Founded in 1980 by the odd-couple duo of conservative stockbroker Dick Gilder and left-wing hedge fund manager George Soros, the Central Park Conservancy took on the Augean task of reversing decades of physical neglect and social decay. Central Park in the 1970s was, like much in America’s urban cores, in decline. Its emerald lawns had been pounded to dirt, and changes in policing gave the homeless and gang members run of the park. The city’s fiscal crisis—remember “Ford to City: Drop Dead”?—left few funds for maintenance, and the unionized staff that remained was crippled by complex work rules.

The insight from Gilder and Soros was that all the money in Manhattan wouldn’t make a difference if the management didn’t change. In the words of Elizabeth Barlow Rogers, the young landscape designer they hired to run the conservancy, “You don’t throw money at the problem. You throw management.”

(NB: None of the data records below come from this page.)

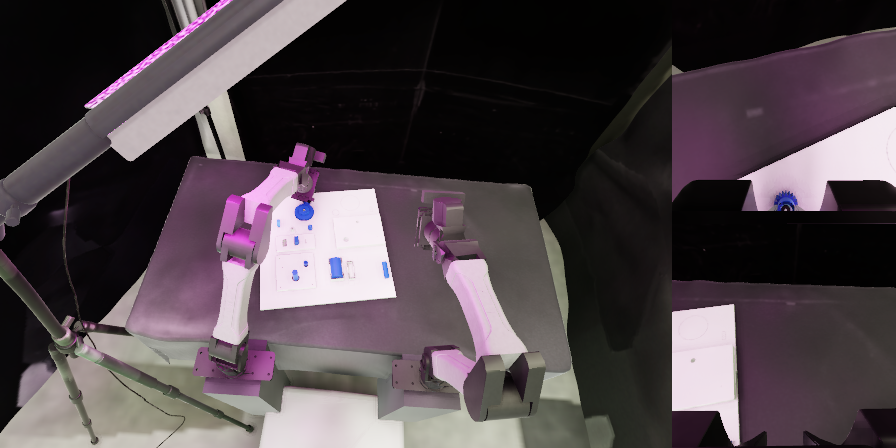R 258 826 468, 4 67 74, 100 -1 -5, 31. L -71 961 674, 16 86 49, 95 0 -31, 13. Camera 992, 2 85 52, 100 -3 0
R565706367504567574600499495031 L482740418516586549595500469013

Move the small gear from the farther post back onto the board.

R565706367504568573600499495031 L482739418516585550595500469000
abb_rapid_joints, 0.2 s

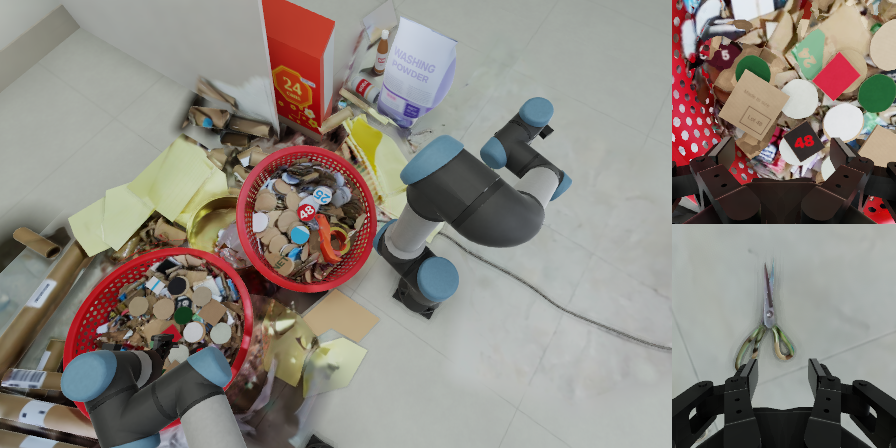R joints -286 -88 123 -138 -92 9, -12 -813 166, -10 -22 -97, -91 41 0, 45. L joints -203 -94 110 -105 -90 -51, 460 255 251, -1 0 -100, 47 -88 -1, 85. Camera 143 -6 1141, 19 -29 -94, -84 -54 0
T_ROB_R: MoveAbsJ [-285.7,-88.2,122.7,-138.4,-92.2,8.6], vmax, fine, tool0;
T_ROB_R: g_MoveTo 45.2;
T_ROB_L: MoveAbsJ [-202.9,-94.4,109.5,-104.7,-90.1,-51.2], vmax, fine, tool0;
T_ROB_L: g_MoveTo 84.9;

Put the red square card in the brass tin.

The conservancy began slowly, building relationships with the New York parks department and funding targeted projects to demonstrate—to donors and to the public—its ability to get things done. As the conservancy moved bit by bit—rebuilding Belvedere Castle, re-sodding the Sheep Meadow, cleaning up Harlem Meer—the conservancy generated confidence in its ability to turn around problems.

The conservancy was awarded a long-term contract by the city to manage the park in 1998; it was renewed in 1996. The city pays a management fee to the conservancy and provides public safety, but it recoups much of this expense in concessions like ice cream sales and boat rentals. The conservancy raises the large majority of its $58.3 million budget and employs 90 percent of the park’s staff.

The result has been a largely transformed Central Park that serves as a playground for all kinds of New Yorkers and visitors—40 million per year, more than triple the number 30 years ago. The history shows that the Central Park Conservancy was a leading indicator of New York’s 1990s resurgence as a safe and vibrant city.

Model of Innovation

The Central Park Conservancy inspired park-lovers across New York and the country. There are today dozens of major urban parks that are under private conservancy management, including New York’s High Line and Prospect Park, St. Louis’ Forest Park, Atlanta’s Piedmont Park, Memphis’ Shelby Farms, and whole networks of parks in Louisville, Buffalo, and Pittsburgh.

The conservancy model works especially well for large, complex urban parks with multiple uses and extensive programming. A two-acre neighborhood park with a playground and picnic area, or a lightly used wilderness area on the edge of town, has relatively straightforward management needs. Big center-city parks with historic landmarks, complex landscaping, athletic facilities, water features, performance venues, zoos, food and beverage services, and other interactive features require specialized management and funding.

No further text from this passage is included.